Suppose that $f:A\rightarrow B$ and $g:B \rightarrow C$ are both one-to-one and onto. Prove that $gf$ is one-to-one and onto. Prove further that $(gf)^{-1} = f^{-1}g^{-1}$.
I have already proven the first part, but the second part has always puzzled me. I have tried assuming $x \in (gf)^{-1}$ but that doesn't lead to nowhere.

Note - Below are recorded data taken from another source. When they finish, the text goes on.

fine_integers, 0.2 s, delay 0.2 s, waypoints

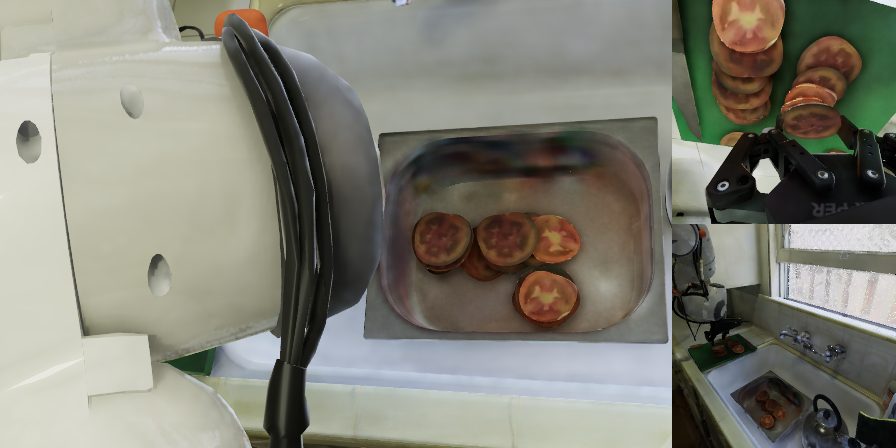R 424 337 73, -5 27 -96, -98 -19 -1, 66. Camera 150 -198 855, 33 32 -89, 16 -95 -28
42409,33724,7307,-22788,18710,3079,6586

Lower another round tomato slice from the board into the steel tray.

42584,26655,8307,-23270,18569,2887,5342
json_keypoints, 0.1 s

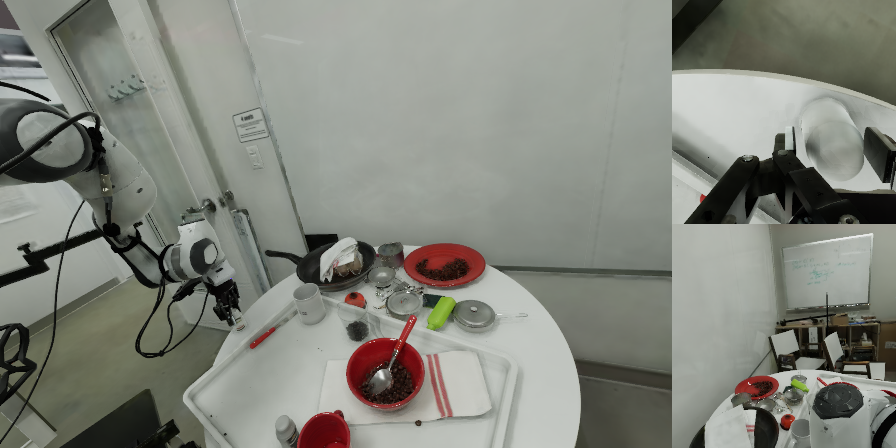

Nor does $x \in (gf)^{-1}(t)$ and showing $x = t$. How to prove?
The definition of the inverse is that $h \circ h^{-1} = \operatorname{id}$ and $h^{-1} \circ h = \operatorname{id}$, where $\operatorname{id}$ is the identity function.
Showing that $(gf)^{-1} = f^{-1}g^{-1}$ is equivalent to showing
$$g \circ f \circ f^{-1} \circ g^{-1} = \operatorname{id}$$ $$ f^{-1} \circ g^{-1} \circ g \circ f= \operatorname{id}$$
Can you do this?
$\newcommand{\imp}{\quad\Longrightarrow\quad}$
$$ \left(\rm gf\right)^{-1}\left(y\right) = x \imp y = \left(\rm gf\right)\left(x\right) = {\rm g}\left({\rm f}\left(x\right)\right) \imp {\rm f}\left(x\right) = \left(\rm g\right)^{-1}\left(y\right) $$
$$ \imp x = \left(\rm f\right)^{-1}\left(\left(\rm g\right)^{-1}\left(y\right)\right) = \left(\left(\rm f\right)^{-1}\left(\rm g\right)^{-1}\right)\left(y\right) $$
$$\color{#ff0000}{\large% \left(\rm gf\right)^{-1}\left(y\right) = \left(\left(\rm f\right)^{-1}\left(\rm g\right)^{-1}\right)\left(y\right)} $$
$(fg) x = f(g(x))$. $(fg)^{-1} (fg) x = (fg)^{-1} f(g(x))$. If you want to get back to $x$, what function do you first have to apply to $f(g(x))$? What function do you have to apply next?